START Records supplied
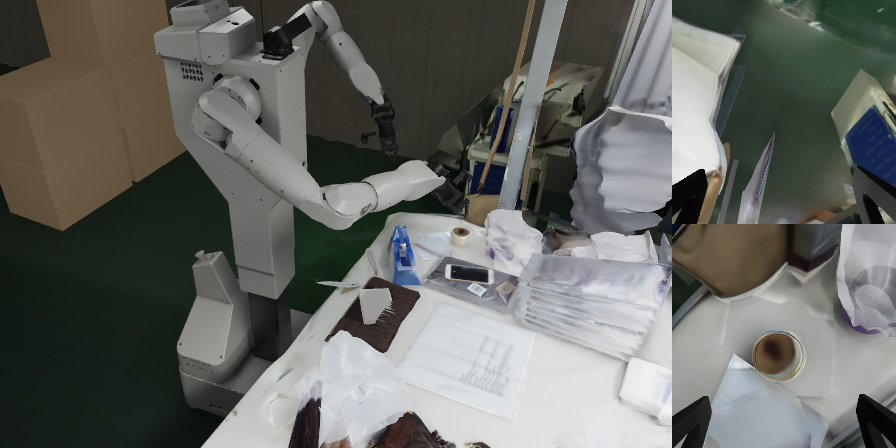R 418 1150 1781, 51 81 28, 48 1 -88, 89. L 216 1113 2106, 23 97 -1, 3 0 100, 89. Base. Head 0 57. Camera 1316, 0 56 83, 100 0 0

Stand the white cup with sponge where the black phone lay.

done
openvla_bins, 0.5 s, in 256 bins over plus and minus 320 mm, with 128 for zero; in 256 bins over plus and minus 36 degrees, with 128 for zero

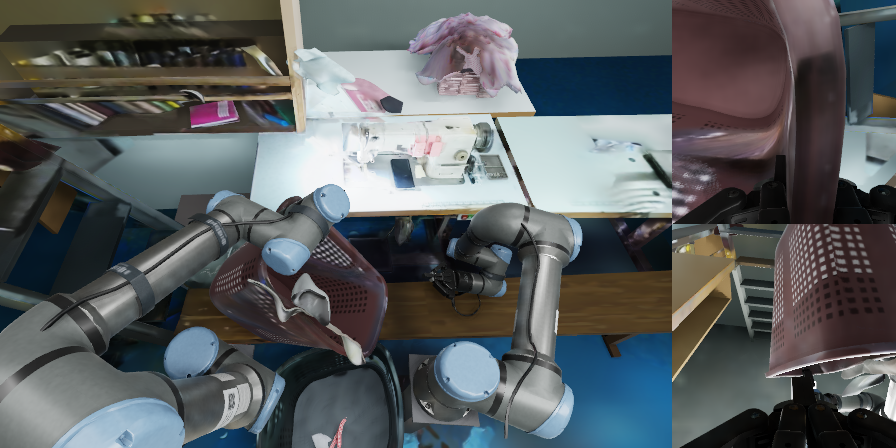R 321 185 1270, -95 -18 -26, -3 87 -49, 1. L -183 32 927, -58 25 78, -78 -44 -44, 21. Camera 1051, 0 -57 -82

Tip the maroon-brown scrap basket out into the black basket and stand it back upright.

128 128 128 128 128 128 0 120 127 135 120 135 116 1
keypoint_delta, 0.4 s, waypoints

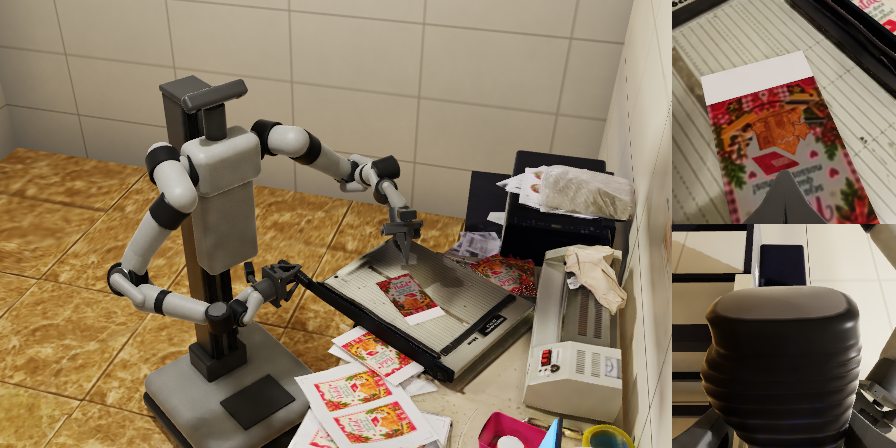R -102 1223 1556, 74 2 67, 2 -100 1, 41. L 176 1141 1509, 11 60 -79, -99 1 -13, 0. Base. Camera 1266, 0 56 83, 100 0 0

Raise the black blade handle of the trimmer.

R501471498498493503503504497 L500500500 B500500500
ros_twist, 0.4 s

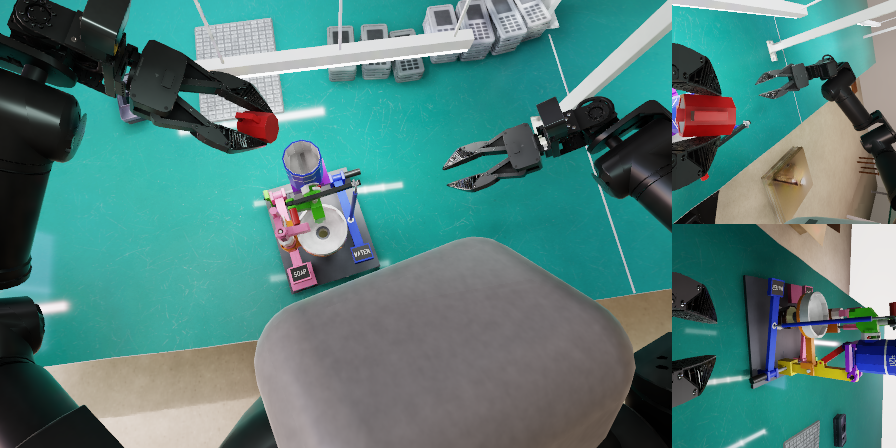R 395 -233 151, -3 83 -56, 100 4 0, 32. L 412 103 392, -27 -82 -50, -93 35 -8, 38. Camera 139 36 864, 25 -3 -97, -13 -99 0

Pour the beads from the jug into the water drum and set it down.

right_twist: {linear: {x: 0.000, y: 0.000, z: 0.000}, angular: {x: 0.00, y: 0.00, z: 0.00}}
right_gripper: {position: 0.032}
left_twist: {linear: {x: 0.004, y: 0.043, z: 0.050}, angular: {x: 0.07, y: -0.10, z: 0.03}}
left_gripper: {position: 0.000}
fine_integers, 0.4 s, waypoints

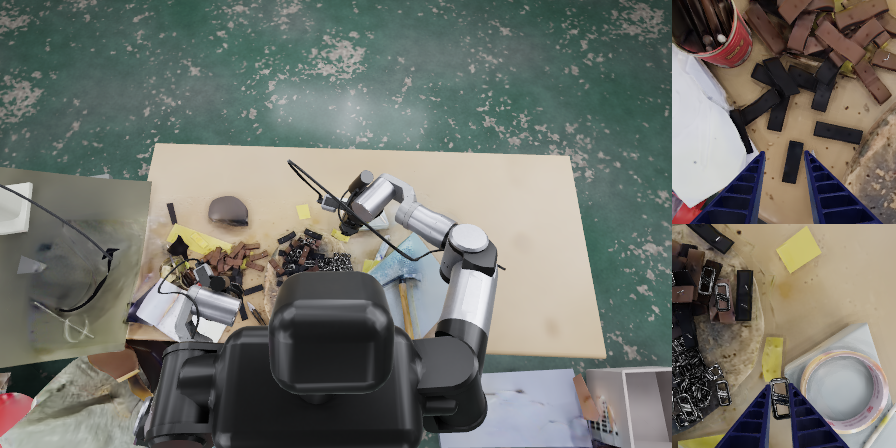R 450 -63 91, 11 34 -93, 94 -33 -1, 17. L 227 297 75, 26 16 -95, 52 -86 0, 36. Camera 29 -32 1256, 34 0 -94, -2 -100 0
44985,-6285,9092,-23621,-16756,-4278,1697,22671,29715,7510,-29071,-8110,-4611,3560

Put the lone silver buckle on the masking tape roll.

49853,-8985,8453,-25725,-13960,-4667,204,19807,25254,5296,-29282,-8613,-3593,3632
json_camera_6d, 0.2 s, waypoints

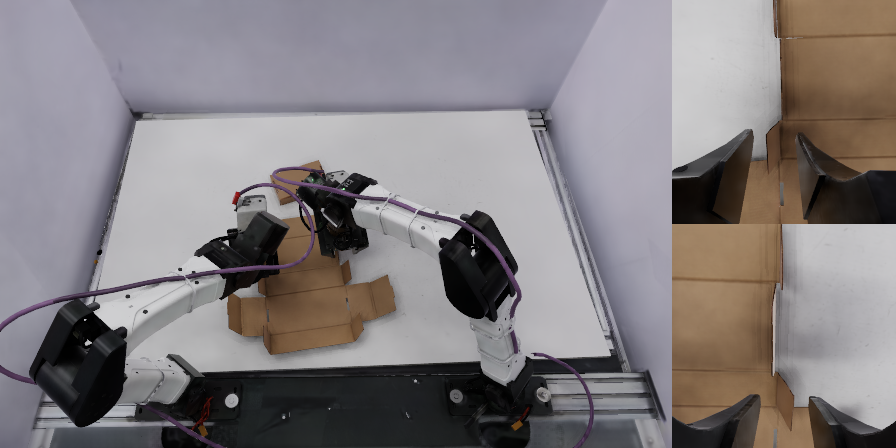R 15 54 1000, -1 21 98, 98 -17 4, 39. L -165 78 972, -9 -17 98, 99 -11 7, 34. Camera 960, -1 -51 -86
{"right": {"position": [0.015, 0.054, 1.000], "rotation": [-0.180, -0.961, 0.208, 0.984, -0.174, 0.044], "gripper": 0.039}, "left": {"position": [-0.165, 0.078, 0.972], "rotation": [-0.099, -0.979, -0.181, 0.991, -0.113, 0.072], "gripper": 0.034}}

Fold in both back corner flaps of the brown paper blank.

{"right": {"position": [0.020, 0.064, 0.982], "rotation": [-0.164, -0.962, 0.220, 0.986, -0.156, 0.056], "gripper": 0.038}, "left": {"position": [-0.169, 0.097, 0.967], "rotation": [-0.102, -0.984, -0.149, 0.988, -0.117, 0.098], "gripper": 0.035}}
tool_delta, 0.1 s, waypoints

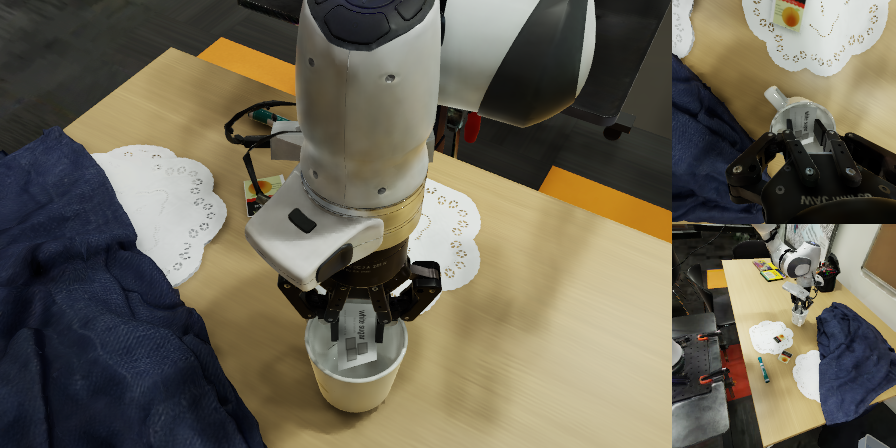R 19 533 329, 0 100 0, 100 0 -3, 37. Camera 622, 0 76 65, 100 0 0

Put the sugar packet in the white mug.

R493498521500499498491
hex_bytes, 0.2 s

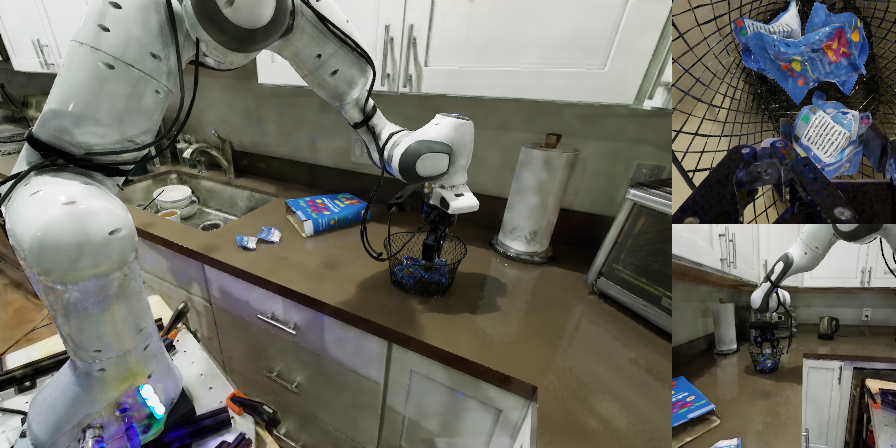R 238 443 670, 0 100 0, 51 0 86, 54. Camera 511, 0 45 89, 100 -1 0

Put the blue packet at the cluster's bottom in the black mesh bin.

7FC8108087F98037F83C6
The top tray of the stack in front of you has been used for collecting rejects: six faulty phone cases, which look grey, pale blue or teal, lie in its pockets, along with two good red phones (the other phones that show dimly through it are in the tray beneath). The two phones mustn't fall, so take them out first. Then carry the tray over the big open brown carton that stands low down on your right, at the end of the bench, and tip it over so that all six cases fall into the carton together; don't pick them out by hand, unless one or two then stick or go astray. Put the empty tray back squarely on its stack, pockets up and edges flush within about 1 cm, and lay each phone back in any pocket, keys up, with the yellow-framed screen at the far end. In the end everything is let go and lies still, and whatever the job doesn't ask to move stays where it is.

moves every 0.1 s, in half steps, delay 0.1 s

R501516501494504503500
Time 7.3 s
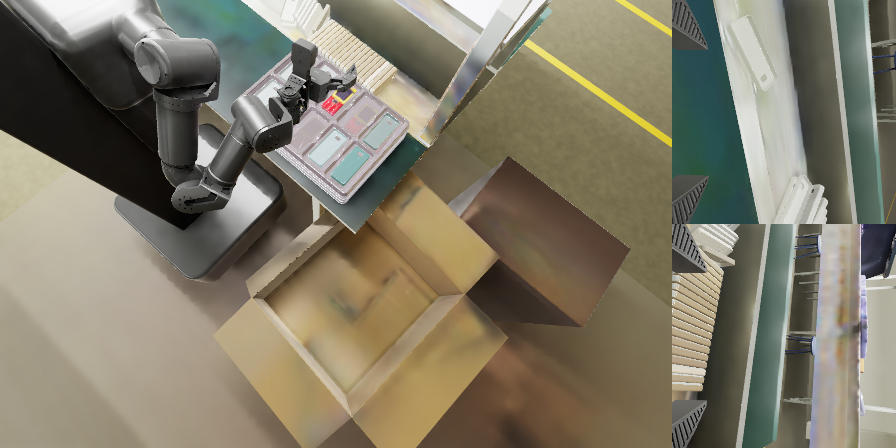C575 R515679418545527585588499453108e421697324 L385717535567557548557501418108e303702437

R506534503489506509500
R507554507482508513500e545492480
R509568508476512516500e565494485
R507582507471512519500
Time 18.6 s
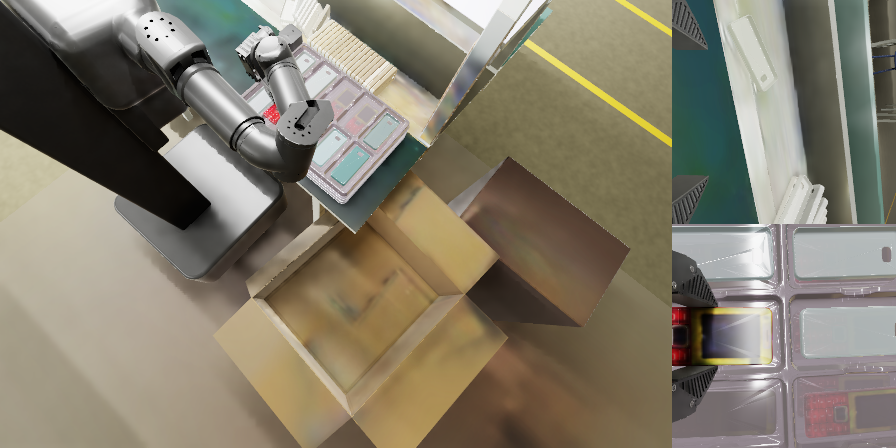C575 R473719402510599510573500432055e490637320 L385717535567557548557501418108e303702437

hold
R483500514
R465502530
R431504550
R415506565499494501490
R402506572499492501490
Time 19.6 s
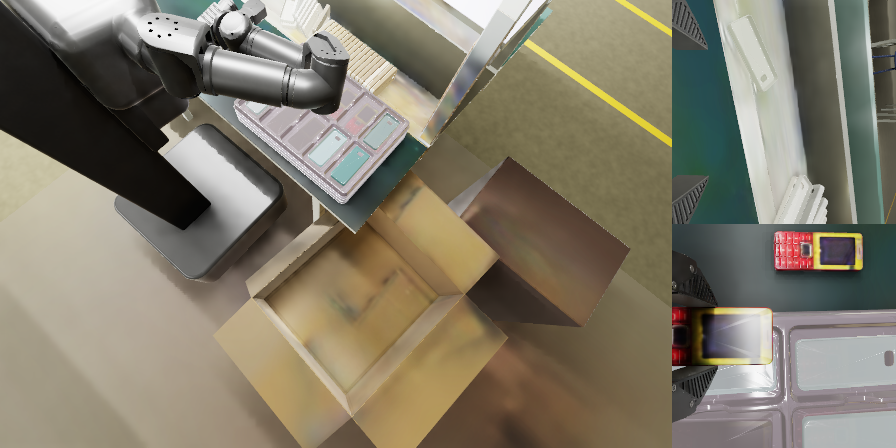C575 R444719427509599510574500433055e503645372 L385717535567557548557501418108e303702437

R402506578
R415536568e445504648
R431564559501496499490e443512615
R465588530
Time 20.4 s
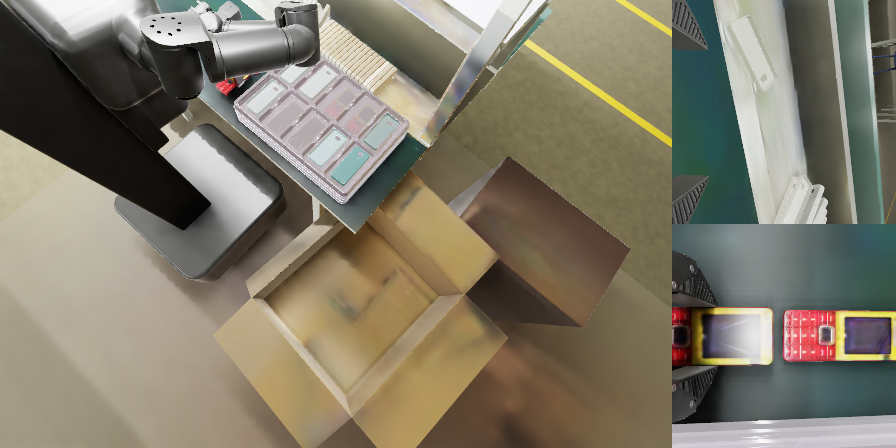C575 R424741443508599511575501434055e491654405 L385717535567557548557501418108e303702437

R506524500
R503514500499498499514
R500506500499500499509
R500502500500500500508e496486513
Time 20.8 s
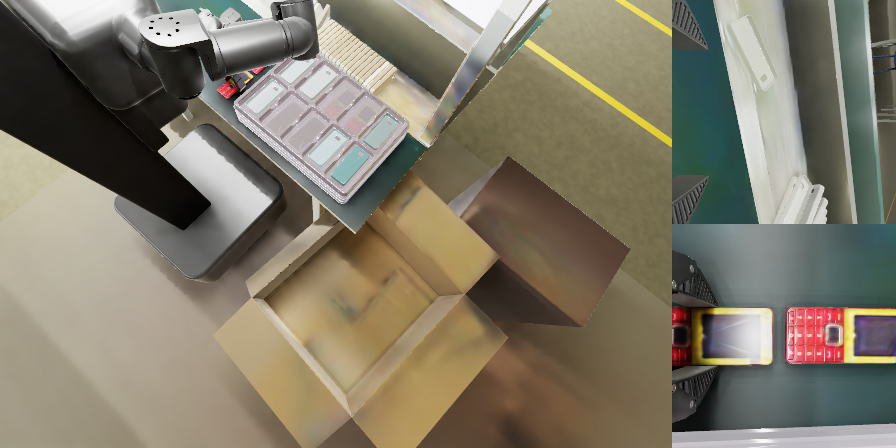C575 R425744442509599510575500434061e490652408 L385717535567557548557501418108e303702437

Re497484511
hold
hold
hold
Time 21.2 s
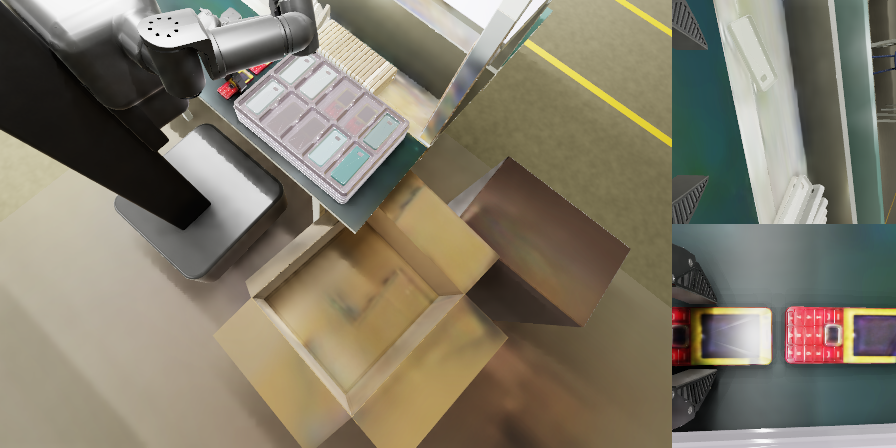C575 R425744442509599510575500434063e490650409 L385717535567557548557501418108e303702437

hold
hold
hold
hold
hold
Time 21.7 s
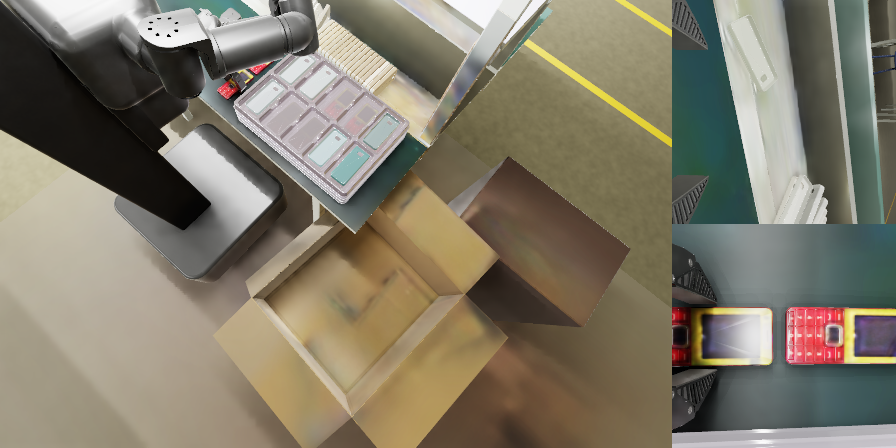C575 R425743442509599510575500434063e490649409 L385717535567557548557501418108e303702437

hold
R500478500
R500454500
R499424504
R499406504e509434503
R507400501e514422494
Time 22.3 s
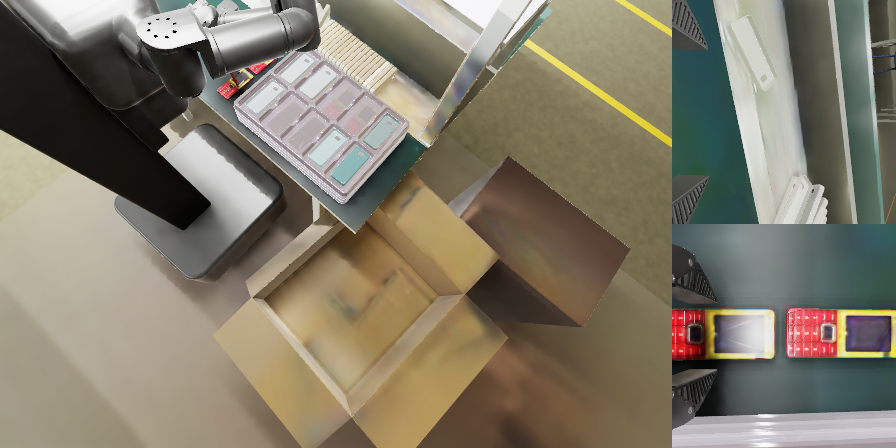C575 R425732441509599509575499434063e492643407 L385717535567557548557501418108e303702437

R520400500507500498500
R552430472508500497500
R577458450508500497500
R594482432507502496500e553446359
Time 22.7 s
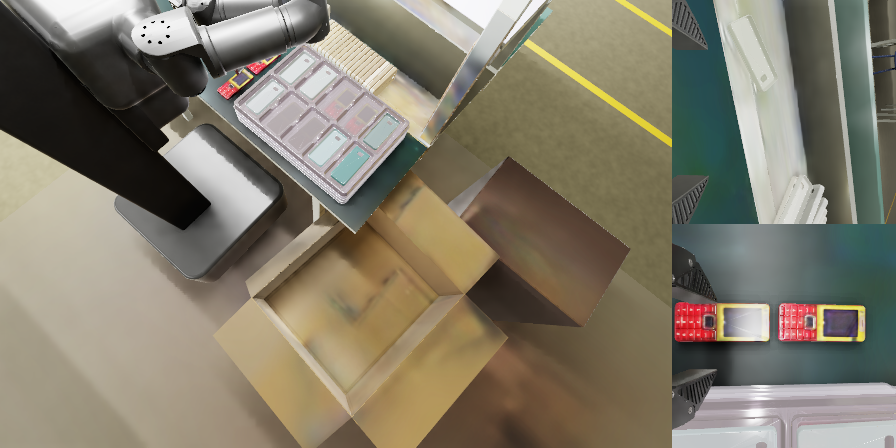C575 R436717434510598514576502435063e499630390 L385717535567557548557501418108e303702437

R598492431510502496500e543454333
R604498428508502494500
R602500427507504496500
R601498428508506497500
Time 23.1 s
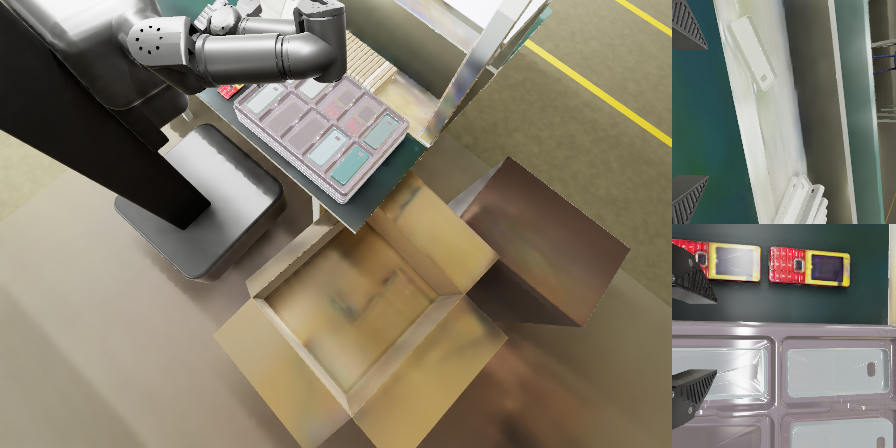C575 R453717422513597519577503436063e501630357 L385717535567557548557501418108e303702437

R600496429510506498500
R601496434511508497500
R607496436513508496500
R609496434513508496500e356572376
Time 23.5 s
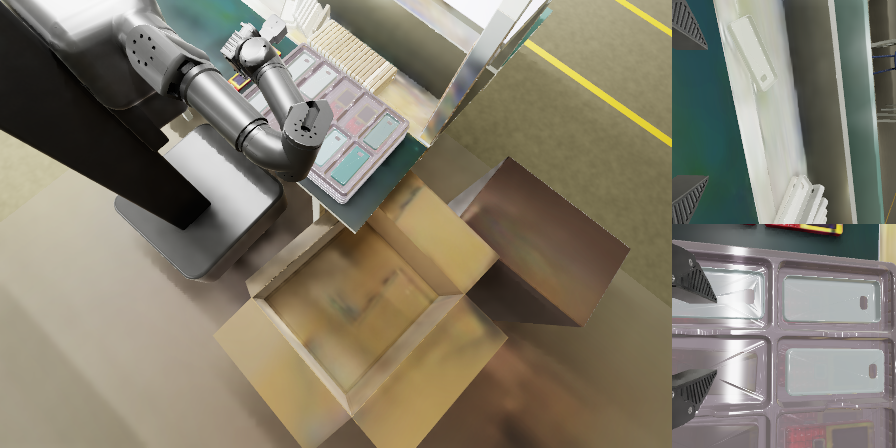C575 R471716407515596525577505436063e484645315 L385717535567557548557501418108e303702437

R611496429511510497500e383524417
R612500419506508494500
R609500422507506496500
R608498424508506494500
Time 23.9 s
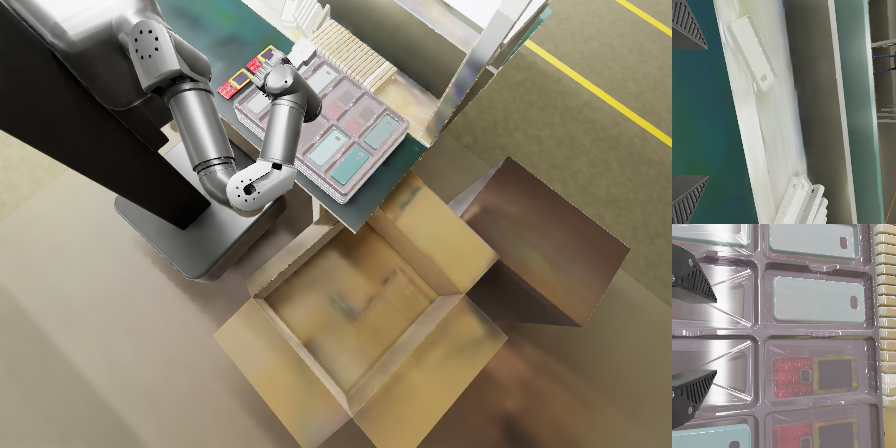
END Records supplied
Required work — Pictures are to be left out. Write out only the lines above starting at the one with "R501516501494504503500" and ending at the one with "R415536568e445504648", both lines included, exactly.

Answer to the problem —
R501516501494504503500
Time 7.3 s
C575 R515679418545527585588499453108e421697324 L385717535567557548557501418108e303702437

R506534503489506509500
R507554507482508513500e545492480
R509568508476512516500e565494485
R507582507471512519500
Time 18.6 s
C575 R473719402510599510573500432055e490637320 L385717535567557548557501418108e303702437

hold
R483500514
R465502530
R431504550
R415506565499494501490
R402506572499492501490
Time 19.6 s
C575 R444719427509599510574500433055e503645372 L385717535567557548557501418108e303702437

R402506578
R415536568e445504648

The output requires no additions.